This open-ended task has a multitude of entry levels. Students will apply prior knowledge to solve this problem and their understanding of concepts such as dividing a composite figure into familiar geometric representations, circumference of a circle, circumference of a semi-circle, symmetry, estimation, and metric measurement will determine their entry level and solution path of choice. Many different solution paths are possible and should not be limited to the solutions provided. Given the estimation component built into this problem, we encourage you to accept all reasonable responses. Materials made available for open-ended problem solving increases the likelihood of varied responses.

Suggested Materials:

• String or thin picture wire
• Straightedge

Solutions

Solution: Solution 1

Basic Level Responses

One approach is to divide the paper clip into vertical regions, and then to use the measurement grid to determine the length of the straight sections and estimate the length of the curved sections using a string or thin wire in conjunction with the measurement scale provided. One such division is accomplished using three vertical dividers splitting the paper clip into four distinct regions as shown.

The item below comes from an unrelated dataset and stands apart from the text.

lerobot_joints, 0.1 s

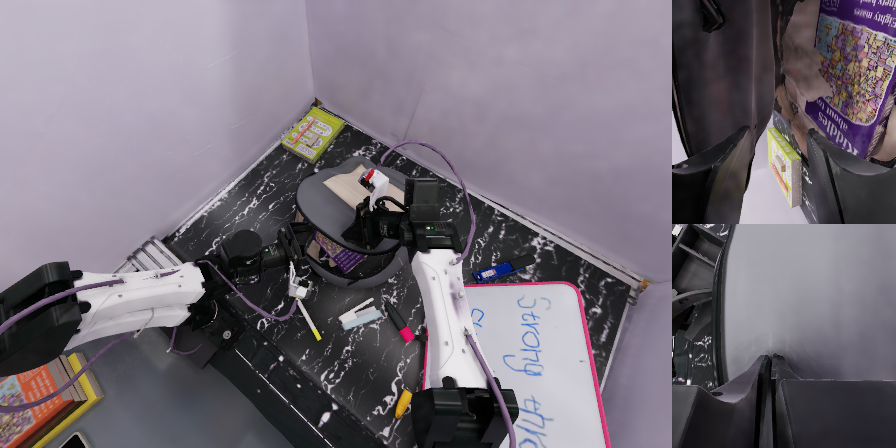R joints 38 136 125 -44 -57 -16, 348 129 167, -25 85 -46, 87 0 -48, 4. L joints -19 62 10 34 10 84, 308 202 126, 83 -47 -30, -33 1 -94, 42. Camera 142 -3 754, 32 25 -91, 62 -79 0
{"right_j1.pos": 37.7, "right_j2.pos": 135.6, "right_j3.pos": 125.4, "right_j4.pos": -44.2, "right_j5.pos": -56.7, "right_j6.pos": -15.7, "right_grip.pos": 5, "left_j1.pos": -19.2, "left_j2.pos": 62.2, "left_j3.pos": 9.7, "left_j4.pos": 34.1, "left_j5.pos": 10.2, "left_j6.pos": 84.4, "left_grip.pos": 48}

Regions	Number of Linear Sections	Number of Curved Sections
Region A	0	1
Region B	4	0
Region C	2	1
Region D	0	1

The lengths of the linear sections were determined using the gridlines. The estimations of the lengths of the curved sections were determined using a string or thin wire in conjunction with the measurement scale provided.

Regions	Measurement of Linear Sections (listed from top to bottom)	Estimated Measurement of Curved Sections
Region A		2.5cm
Region B	1.8cm, 1.5cm, 1.8cm, 1.5cm
Region C	0.8cm, 0.8cm	1.6cm
Region D		2.5cm

The length of wire needed to manufacture one paper clip is now approximately: $$1.8\text{ cm} + 1.5\text{ cm} +1.8\text{ cm} + 1.5\text{ cm} + 0.8\text{ cm} + 0.8\text{ cm} + 2.5\text{ cm} + 1.6\text{ cm} + 2.5\text{ cm} = 14.8\text{ cm}$$

The length of the straight piece of wire is 10 meters. Since 1 meter is the same as 100 centimeters, 10 meters is $10\cdot 100=1000$ centimeters. Finally, we find that at $14.8\text{ cm}$ per paper clip, 1000 centimeters will produce approximately $$ \frac{1000}{14.8}\approx 67.6\text{ paper clips.} $$ Since we can only make a whole number of paper clips, we conclude that approximately 67 paper clips may be manufactured from a straight piece of wire 10 meters in length.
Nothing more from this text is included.